What retirement policy in US state courts tells us about ageing and productivity in teams

Faced with extreme old age and even dementia among its judges, some US states have imposed a mandatory retirement age. But this policy may remove experienced judges who are still productive in their jobs. This column examines the overall effect of mandatory retirement on court productivity in US states during 1947–1994 and finds that court productivity increased by more than 25% after the introduction of mandatory retirement. There may even be a team effect of ageing whereby the presence of older judges slows down the pace of work in the court.

All good things must come to an end, including our careers (Ichino et al. 2007). In the case of judges, that end can be delayed perhaps too long, as we saw in 2020 with the disruptive and untimely death of Justice Ruth Bader Ginsburg and as documented in an increasing number of articles about the problem of extreme old age (Lat 2011, Goldstein 2011, Kase 2017) and even dementia (ProPublica 2011) in the federal courts. 

What policies can or should be introduced to address the issue of old age in the judiciary? In response to such concerns, many US states have introduced mandatory retirement rules for judges.  Thirty-three states have imposed a maximum age of 70, 72, 75, or even 90 (in Vermont). These policies tend to remove judges before they show signs of old-age dementia.

But a maximum age also tends to remove judges who are still productive in their jobs. In the current Supreme Court, there are three justices (Alito at 71, Thomas at 72, and Breyer at 82) who would have been removed by mandatory retirement at age 70. Older judges have more experience and are more familiar with the law (Posner 1996). 

It could be that many of the best judges are removed by a maximum-age rule, which might outweigh any productivity benefits of removing judges past their prime. Producing evidence-based policy on this issue is important given the impact judges make on social outcomes (Dippel and Poyker 2019, Cahuc et al. 2020).

What is the overall effect of mandatory retirement on court productivity?
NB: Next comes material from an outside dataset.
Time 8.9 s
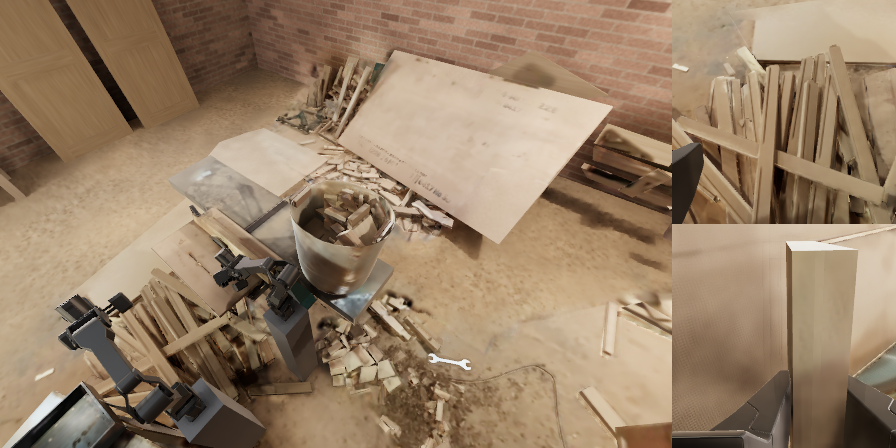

We can exploit the policy experiments in US states to provide some empirical evidence on this question. In recent research (Ash and MacLeod 2020), we measure the change in court performance before and after the introduction of mandatory retirement in the 14 states that introduced such a reform in 1947–1994. We measure productivity as the volume of work done and the legal influence of that work.
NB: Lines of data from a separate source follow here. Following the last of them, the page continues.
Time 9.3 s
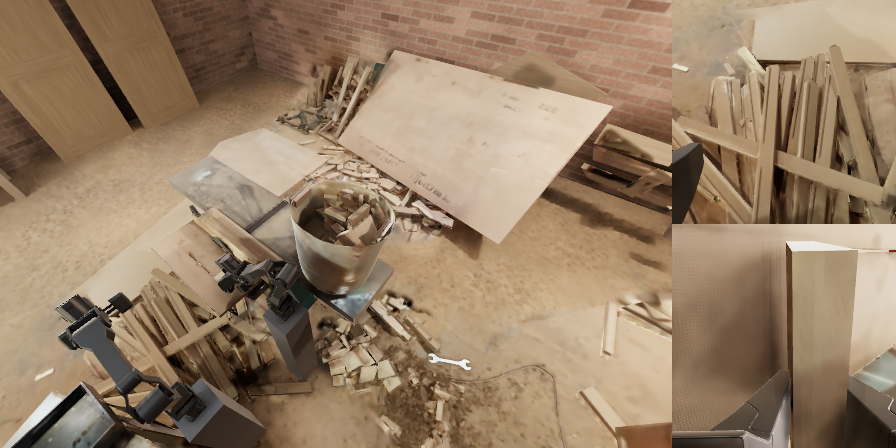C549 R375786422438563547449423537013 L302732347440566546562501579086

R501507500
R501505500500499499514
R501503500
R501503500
The main result is illustrated in Figure 1. Productivity increases by more than 25% after the introduction of mandatory retirement. Hence, the evidence suggests that removing the older, less productive judges outweighs the loss from removing the most experienced judges.

Figure 1 Effect of mandatory retirement on productivity in state supreme courts

 

This finding is not that surprising in light of another clear trend we can see in our data – as shown in Figure 2, older judges are less productive than younger judges. While there is an increase in productivity in the early years, starting in the late 50s judges become about 1% less productive with each year of ageing. Thus, the retirement reform increases court productivity by replacing the oldest incumbent judges with new younger judges.

Figure 2 Change in judge productivity over the lifespan

 

To better understand how these results connect, we note that the reforms reduce the average age of the oldest judges by about five years. Multiplying that by the predicted effect of ageing on productivity, we would expect at most an 8% increase in court productivity due to the direct effect of the reforms on the age distribution. Yet the observed change is 25%, about four times larger. These results point to a quantitatively important team effect of ageing, in which the presence of older judges slows down the pace of work on the court.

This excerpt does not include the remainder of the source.